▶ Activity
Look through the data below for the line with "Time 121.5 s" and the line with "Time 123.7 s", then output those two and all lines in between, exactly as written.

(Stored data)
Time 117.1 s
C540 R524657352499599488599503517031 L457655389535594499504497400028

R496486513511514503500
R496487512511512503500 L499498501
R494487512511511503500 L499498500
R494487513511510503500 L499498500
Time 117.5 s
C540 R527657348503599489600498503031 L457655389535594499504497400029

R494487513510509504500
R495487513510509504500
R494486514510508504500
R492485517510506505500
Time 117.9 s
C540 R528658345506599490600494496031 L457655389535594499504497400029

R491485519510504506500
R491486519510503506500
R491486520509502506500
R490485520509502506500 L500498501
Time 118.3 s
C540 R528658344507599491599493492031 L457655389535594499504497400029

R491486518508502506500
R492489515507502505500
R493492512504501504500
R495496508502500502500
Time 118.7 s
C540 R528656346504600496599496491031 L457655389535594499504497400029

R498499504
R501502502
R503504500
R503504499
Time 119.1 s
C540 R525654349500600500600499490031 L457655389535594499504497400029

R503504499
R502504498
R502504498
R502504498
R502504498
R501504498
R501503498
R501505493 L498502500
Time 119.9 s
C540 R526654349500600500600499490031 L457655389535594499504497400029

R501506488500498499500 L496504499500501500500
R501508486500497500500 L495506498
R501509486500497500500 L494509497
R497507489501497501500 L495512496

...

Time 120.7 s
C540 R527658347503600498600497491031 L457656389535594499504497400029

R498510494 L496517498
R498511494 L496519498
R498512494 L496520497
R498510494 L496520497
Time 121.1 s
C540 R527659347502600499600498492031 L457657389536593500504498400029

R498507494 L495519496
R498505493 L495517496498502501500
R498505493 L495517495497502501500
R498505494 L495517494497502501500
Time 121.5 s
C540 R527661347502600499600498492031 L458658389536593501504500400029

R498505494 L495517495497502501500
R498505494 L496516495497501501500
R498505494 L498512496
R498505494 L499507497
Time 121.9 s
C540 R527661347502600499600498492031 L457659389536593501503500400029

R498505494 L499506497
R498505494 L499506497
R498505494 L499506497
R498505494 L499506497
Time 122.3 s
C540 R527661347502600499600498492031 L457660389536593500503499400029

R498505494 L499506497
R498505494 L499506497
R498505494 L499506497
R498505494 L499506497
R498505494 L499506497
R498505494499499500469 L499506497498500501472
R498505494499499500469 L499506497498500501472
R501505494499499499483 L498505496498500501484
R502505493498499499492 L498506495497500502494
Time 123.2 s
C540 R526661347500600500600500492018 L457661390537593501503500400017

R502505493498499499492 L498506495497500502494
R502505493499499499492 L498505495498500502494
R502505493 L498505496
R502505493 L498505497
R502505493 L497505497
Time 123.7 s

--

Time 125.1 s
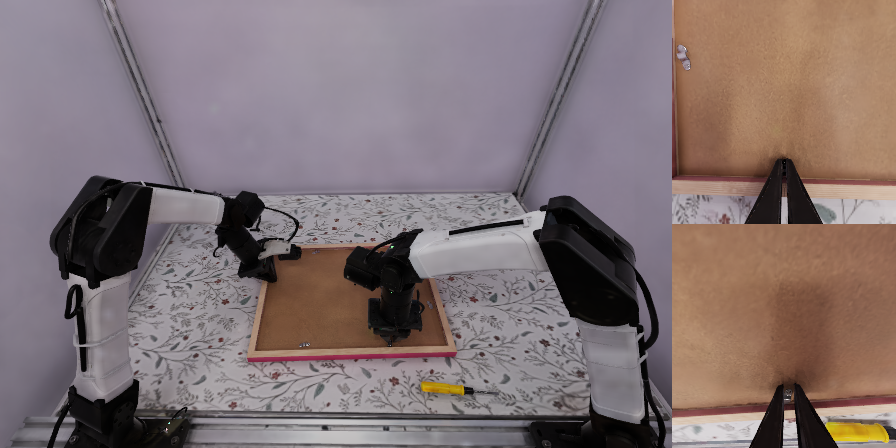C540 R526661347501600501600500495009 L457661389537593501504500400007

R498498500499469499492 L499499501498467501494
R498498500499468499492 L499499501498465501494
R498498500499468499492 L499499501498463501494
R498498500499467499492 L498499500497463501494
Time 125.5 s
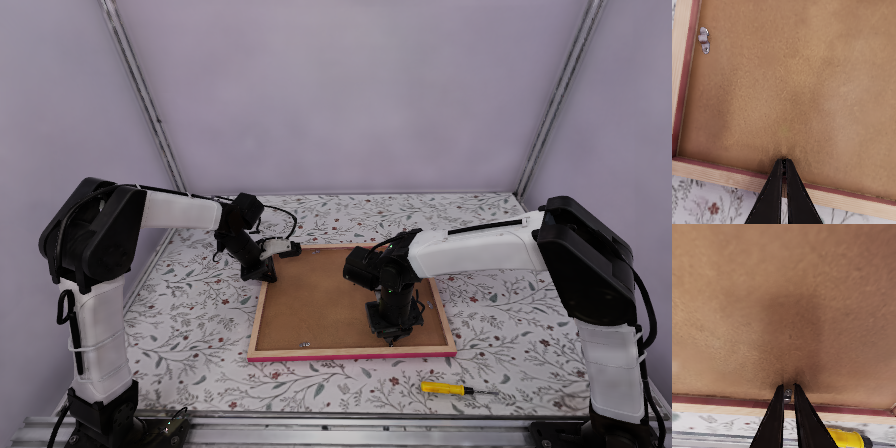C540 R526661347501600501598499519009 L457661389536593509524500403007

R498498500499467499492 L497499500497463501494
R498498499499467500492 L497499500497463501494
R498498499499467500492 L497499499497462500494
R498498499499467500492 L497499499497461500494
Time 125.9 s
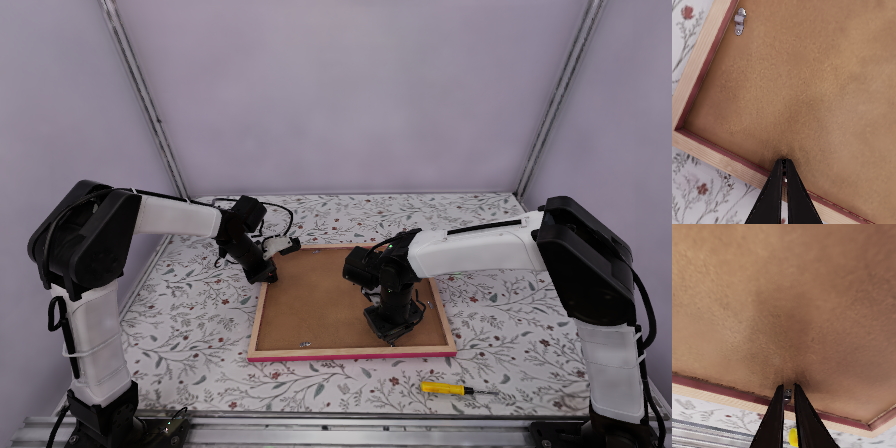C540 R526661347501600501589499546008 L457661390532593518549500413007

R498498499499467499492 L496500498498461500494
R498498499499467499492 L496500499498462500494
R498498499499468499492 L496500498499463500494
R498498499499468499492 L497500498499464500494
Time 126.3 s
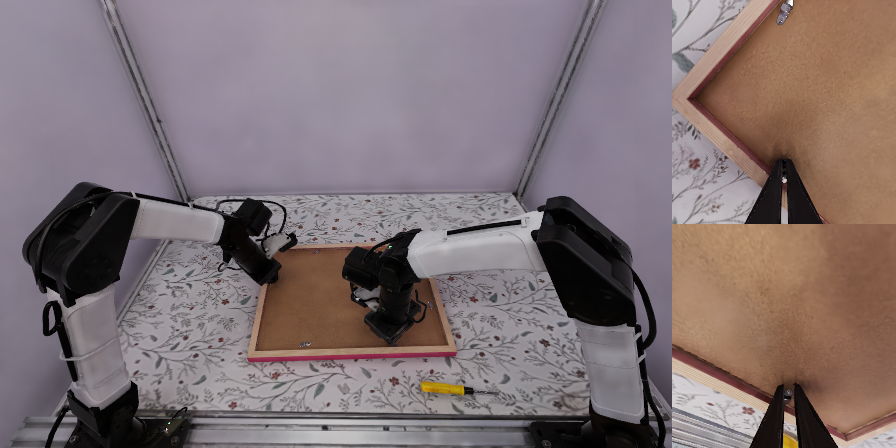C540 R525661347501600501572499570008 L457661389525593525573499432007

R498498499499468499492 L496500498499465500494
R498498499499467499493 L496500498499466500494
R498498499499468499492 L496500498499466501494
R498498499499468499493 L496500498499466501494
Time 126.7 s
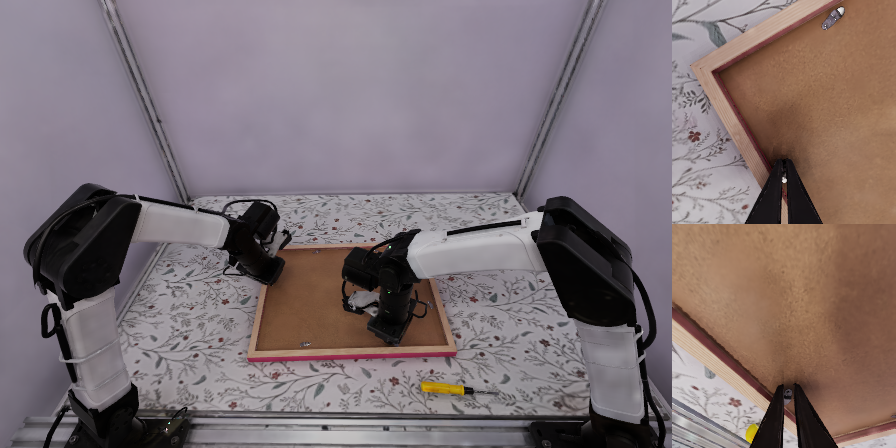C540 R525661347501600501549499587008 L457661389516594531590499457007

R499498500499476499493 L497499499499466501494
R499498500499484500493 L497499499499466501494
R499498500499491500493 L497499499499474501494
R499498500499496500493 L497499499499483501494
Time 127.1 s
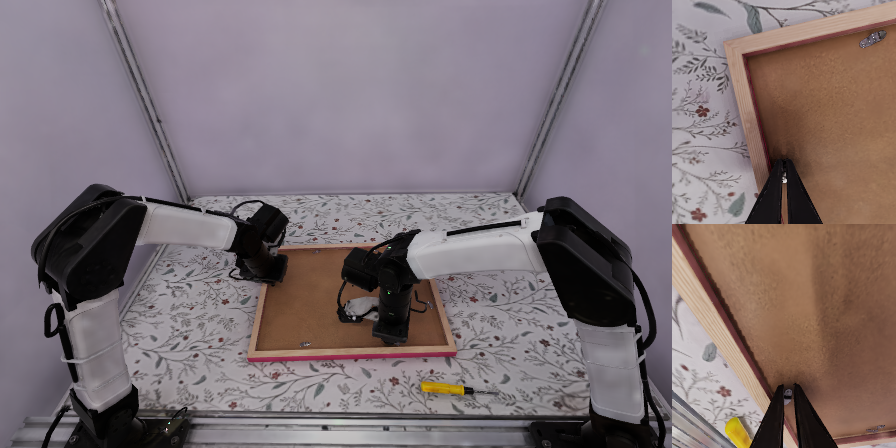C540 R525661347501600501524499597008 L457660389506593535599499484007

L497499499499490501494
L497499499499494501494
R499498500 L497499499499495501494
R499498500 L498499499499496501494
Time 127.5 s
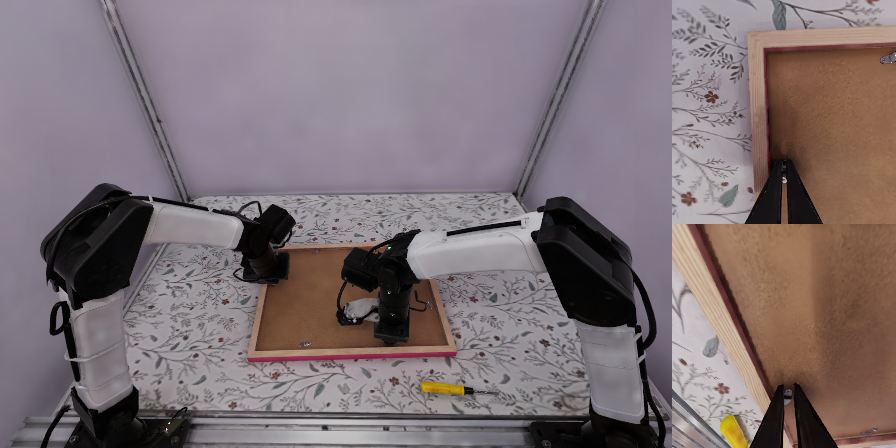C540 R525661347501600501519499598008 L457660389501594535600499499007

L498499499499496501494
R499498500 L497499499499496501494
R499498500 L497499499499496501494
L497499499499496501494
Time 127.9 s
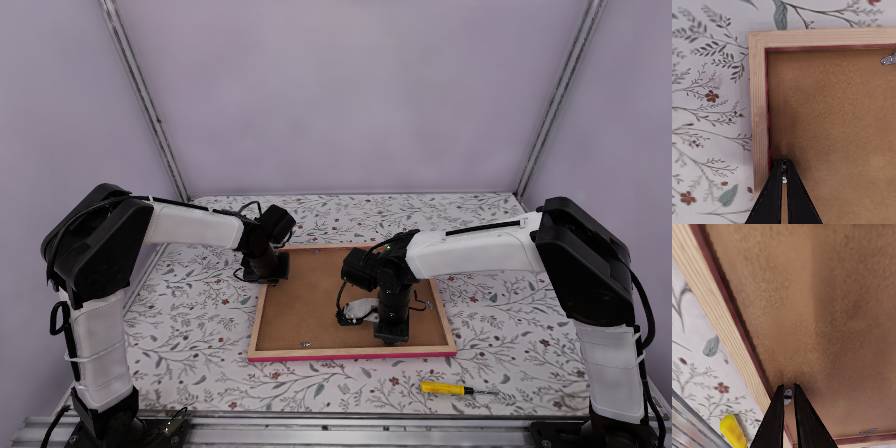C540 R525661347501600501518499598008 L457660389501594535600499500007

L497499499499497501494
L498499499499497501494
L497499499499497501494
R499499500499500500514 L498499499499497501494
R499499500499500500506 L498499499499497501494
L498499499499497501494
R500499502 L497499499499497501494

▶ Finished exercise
Time 121.5 s
C540 R527661347502600499600498492031 L458658389536593501504500400029

R498505494 L495517495497502501500
R498505494 L496516495497501501500
R498505494 L498512496
R498505494 L499507497
Time 121.9 s
C540 R527661347502600499600498492031 L457659389536593501503500400029

R498505494 L499506497
R498505494 L499506497
R498505494 L499506497
R498505494 L499506497
Time 122.3 s
C540 R527661347502600499600498492031 L457660389536593500503499400029

R498505494 L499506497
R498505494 L499506497
R498505494 L499506497
R498505494 L499506497
R498505494 L499506497
R498505494499499500469 L499506497498500501472
R498505494499499500469 L499506497498500501472
R501505494499499499483 L498505496498500501484
R502505493498499499492 L498506495497500502494
Time 123.2 s
C540 R526661347500600500600500492018 L457661390537593501503500400017

R502505493498499499492 L498506495497500502494
R502505493499499499492 L498505495498500502494
R502505493 L498505496
R502505493 L498505497
R502505493 L497505497
Time 123.7 s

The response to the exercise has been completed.